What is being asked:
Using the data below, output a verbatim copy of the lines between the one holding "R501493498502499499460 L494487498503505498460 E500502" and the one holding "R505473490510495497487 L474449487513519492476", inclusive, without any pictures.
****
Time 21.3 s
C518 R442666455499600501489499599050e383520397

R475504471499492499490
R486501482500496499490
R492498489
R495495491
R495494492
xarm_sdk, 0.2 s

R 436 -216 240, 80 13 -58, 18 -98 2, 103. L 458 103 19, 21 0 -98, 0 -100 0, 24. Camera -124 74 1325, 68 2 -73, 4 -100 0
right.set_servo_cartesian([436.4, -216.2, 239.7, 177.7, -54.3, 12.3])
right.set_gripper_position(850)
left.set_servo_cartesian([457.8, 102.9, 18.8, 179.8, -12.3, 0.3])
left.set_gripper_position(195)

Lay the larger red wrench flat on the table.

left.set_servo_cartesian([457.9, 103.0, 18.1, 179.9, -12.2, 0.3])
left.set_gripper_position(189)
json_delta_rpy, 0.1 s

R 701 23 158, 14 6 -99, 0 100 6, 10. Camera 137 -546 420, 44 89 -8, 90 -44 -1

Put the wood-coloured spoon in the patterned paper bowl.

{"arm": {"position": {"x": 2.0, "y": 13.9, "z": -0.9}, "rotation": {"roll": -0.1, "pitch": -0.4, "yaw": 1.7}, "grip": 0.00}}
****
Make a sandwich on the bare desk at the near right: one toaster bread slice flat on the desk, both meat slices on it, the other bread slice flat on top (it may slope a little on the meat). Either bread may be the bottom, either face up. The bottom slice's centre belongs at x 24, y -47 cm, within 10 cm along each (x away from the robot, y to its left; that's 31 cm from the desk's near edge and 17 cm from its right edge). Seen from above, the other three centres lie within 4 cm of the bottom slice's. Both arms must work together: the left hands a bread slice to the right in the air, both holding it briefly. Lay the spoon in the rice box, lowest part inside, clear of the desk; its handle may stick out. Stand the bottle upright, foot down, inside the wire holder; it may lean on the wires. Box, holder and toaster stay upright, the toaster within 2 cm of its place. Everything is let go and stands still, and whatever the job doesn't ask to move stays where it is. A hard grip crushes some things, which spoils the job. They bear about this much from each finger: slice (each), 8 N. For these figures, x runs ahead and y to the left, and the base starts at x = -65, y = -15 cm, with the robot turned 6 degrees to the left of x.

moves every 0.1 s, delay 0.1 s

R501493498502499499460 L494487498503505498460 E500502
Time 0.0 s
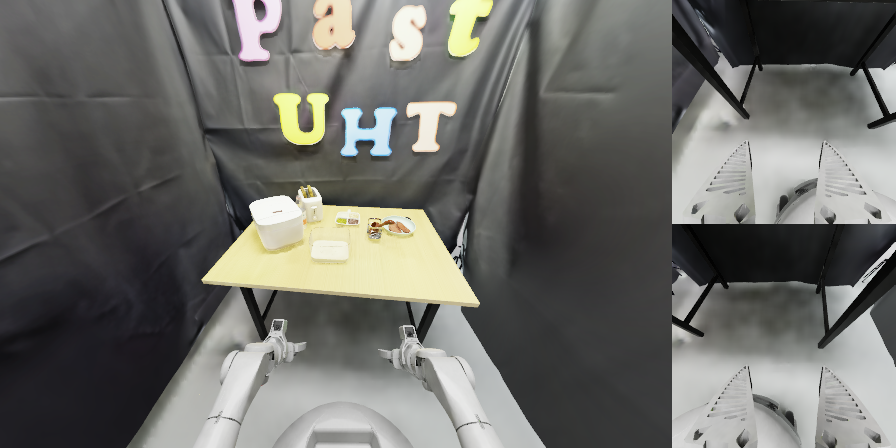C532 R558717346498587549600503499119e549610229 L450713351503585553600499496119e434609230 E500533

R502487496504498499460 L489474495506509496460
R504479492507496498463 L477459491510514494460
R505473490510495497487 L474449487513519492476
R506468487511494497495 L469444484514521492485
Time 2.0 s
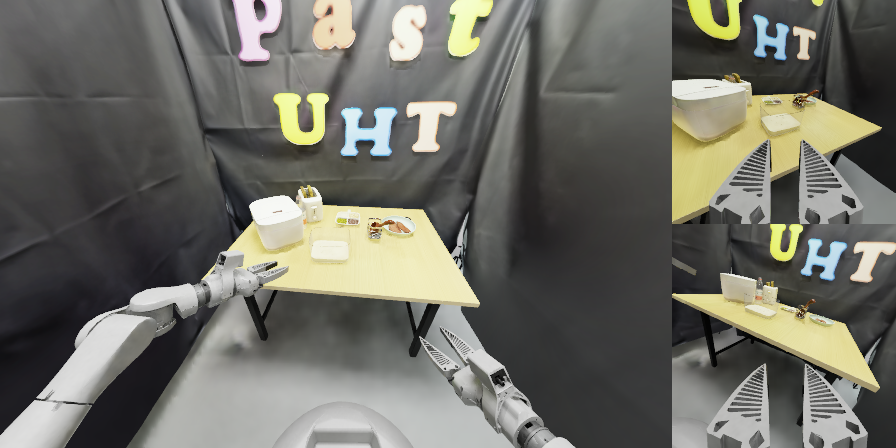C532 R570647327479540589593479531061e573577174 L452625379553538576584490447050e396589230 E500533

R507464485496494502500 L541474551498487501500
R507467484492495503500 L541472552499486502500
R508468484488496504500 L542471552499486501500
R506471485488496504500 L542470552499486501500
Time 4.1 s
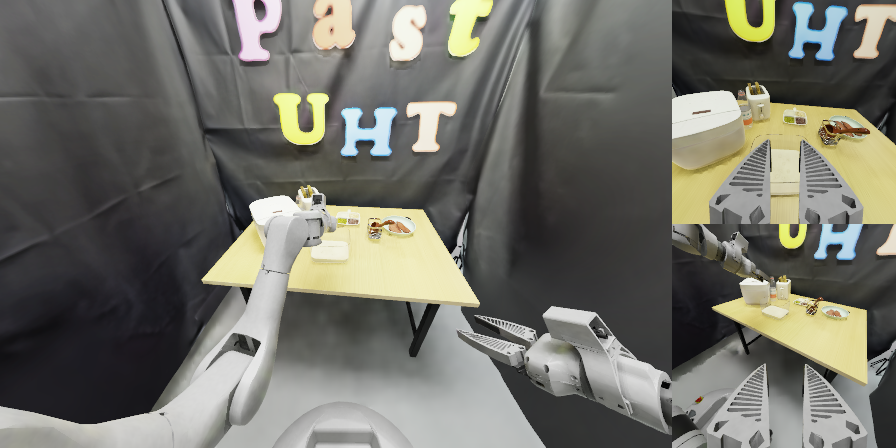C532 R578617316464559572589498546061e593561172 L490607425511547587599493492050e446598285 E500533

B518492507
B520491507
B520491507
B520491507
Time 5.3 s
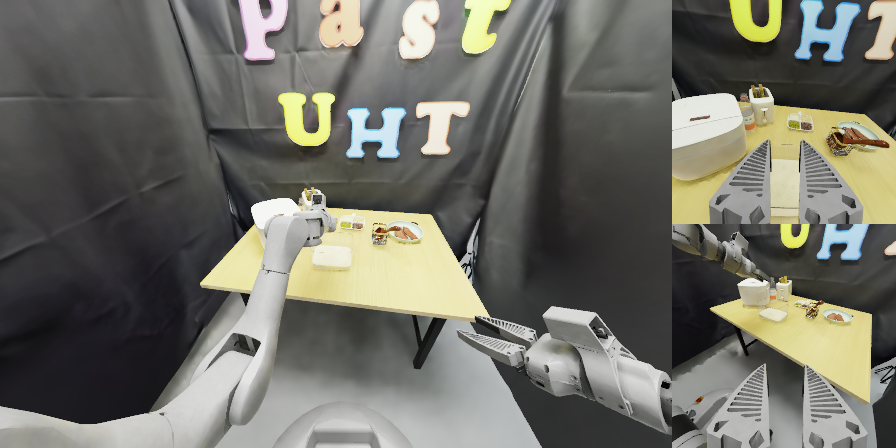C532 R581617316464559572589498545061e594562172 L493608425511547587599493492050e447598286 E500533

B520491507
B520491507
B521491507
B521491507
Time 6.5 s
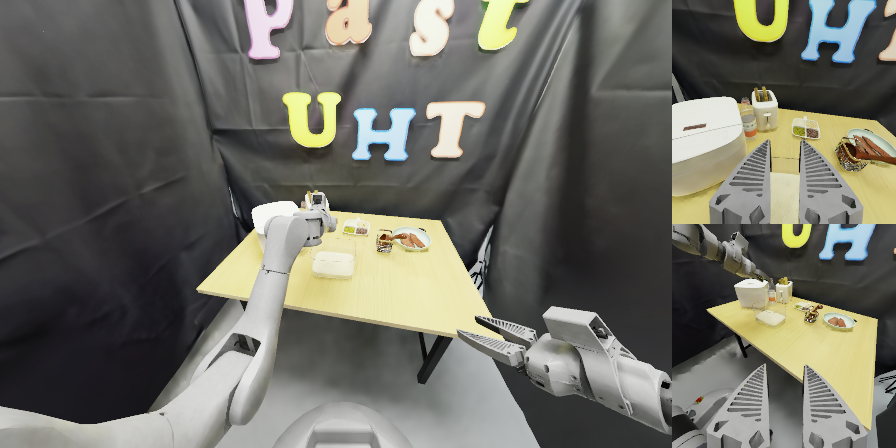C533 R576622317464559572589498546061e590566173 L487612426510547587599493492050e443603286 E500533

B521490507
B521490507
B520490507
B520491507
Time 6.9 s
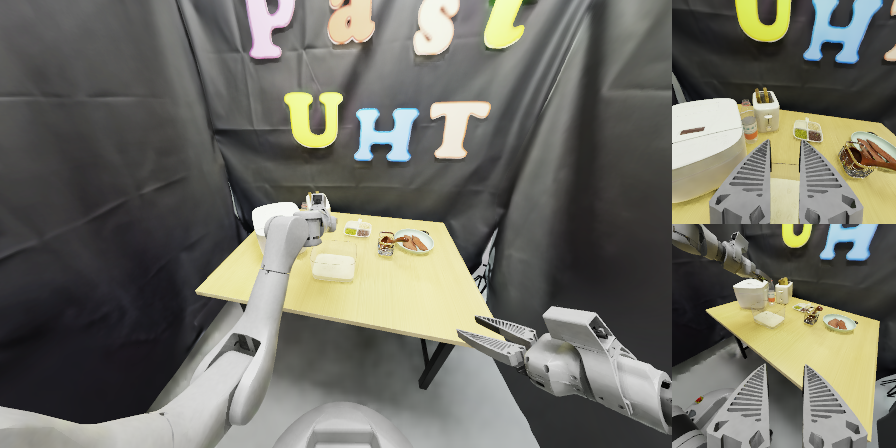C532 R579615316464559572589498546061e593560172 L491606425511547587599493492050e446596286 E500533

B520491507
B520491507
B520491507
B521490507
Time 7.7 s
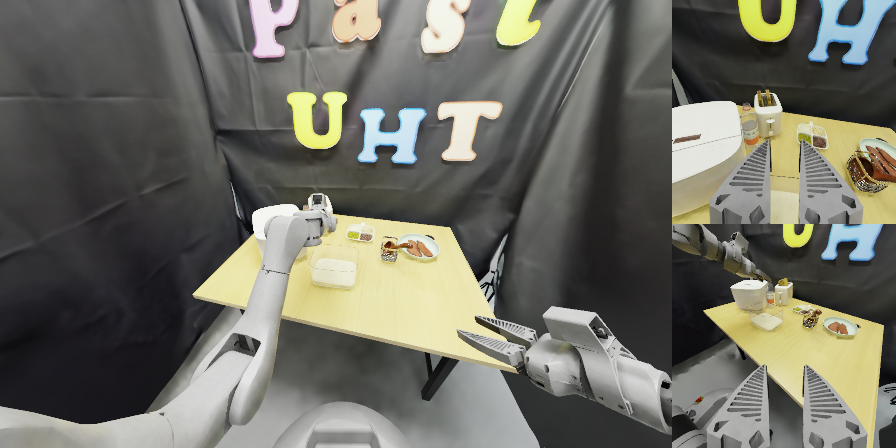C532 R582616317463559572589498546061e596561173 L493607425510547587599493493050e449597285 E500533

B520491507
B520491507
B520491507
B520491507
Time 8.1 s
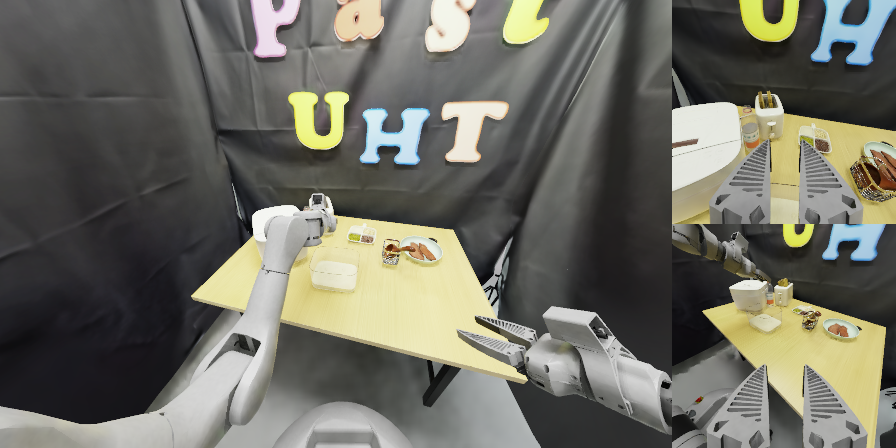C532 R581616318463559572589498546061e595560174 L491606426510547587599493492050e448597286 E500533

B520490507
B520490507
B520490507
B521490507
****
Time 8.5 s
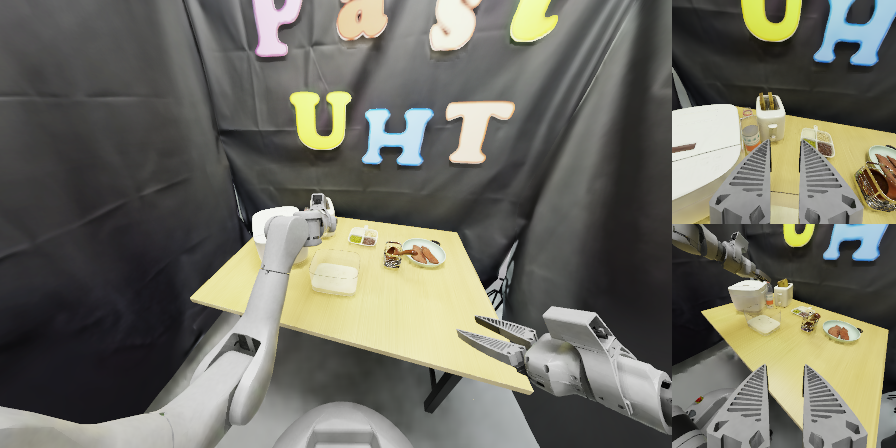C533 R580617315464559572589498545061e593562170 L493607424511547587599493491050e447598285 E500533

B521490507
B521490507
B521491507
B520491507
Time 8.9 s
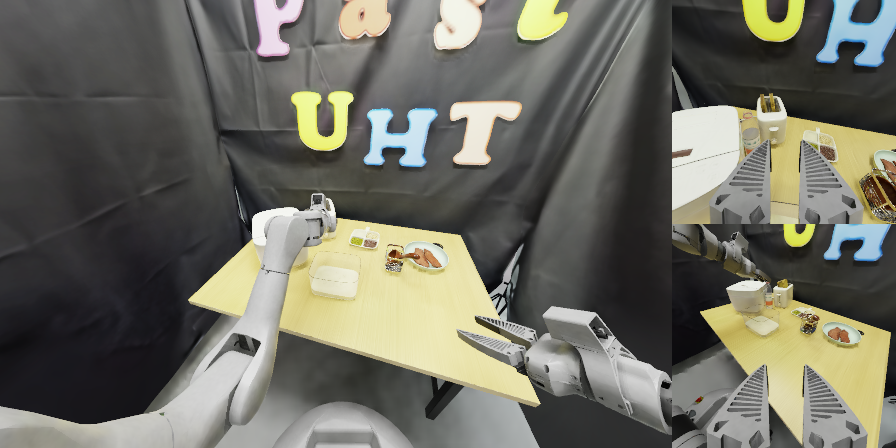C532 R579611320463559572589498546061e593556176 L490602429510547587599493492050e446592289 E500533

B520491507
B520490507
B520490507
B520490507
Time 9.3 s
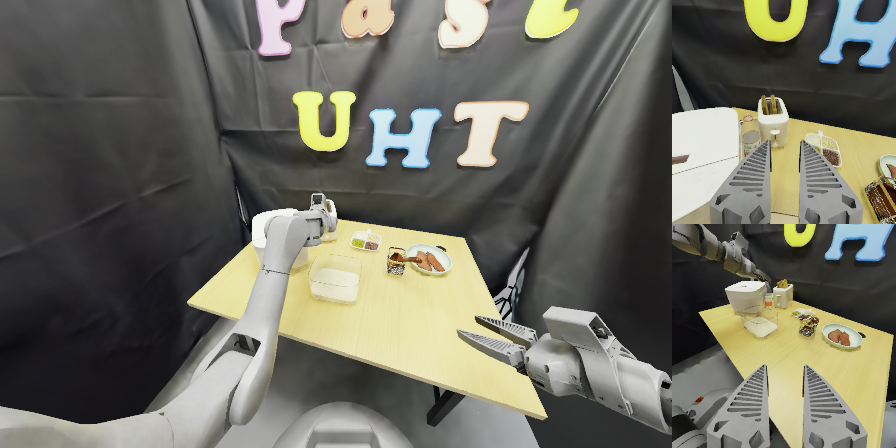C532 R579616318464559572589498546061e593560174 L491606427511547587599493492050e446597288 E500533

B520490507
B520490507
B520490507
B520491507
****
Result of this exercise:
R501493498502499499460 L494487498503505498460 E500502
Time 0.0 s
C532 R558717346498587549600503499119e549610229 L450713351503585553600499496119e434609230 E500533

R502487496504498499460 L489474495506509496460
R504479492507496498463 L477459491510514494460
R505473490510495497487 L474449487513519492476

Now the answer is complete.